It’s raining slightly, but still it’s raining. The paper got it wrong. The prediction is for rain tomorrow so I don’t know if that means two more days of rain despite all the rain we had last week. I swear this is Mother Nature’s way of erasing all the memories of summer. She gives us nothing but dreary days, and we start to expect them. Fall becomes winter far too quickly.
Today I have to go to Boston where I haven’t been in a while, other than the airport. I used to go all the time, but I’ve become a country bumpkin. Now I gripe and complain when I have to drive to Hyannis, a trip taking about 15 minutes. I don’t know if it’s age, retirement or just being comfortable here at home and on the Cape. Once I get on the road, I’m okay with the travel, but it’s getting the incentive to move that takes time. Today I have a doctor’s appointment, just a regular one so I have no choice.
When I was a kid, any car trip of great length was pure agony. Three of us were crammed in the backseat of a car which had that big hump in the middle of the floor. The windows never let in enough air, and I was prone to car sickness. We elbowed each other and whined about space and who was violating our space. I couldn’t read in the car and we had nothing but looking at the scenery to keep our attention. We’d play state license bingo, twenty questions, and I spy with my little eye but interest was difficult to maintain. How much can you spy in the same car for hours? We seldom stopped. My dad believed that any trip anywhere could be made in a single day. He groaned about bathroom stops and lunch never took much time, always at a picnic bench with the lunch my mother had made.

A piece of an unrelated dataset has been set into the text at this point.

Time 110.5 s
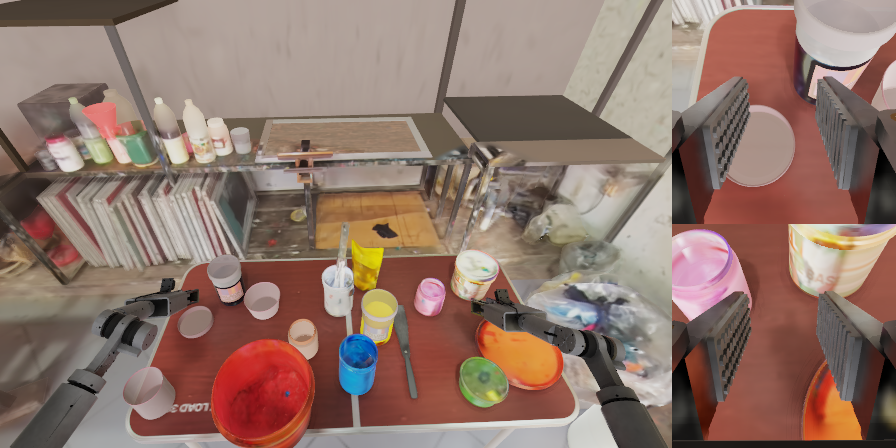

The only trip I remember with sightseeing was the one to the White Mountains. We saw the Old Man of the Mountain, now a memory since his collapse, went up Mount Washington and toward the end of the day stopped to the Flume. It was late in the afternoon and we got the last bus of the day to the Flume which meant we had to walk back to the car. I remember how cold it felt on the top of Mount Washington and how the road seemed far too close to the edge. The old man did look like a face, but he didn’t impress us all that much. We were kids, and he was a rock. All I remember about the flume is a bunch of walkways and some waterfalls. I can still see the tarred road we dragged ourselves on to get back to the car. And, yup, we did all of that in one day.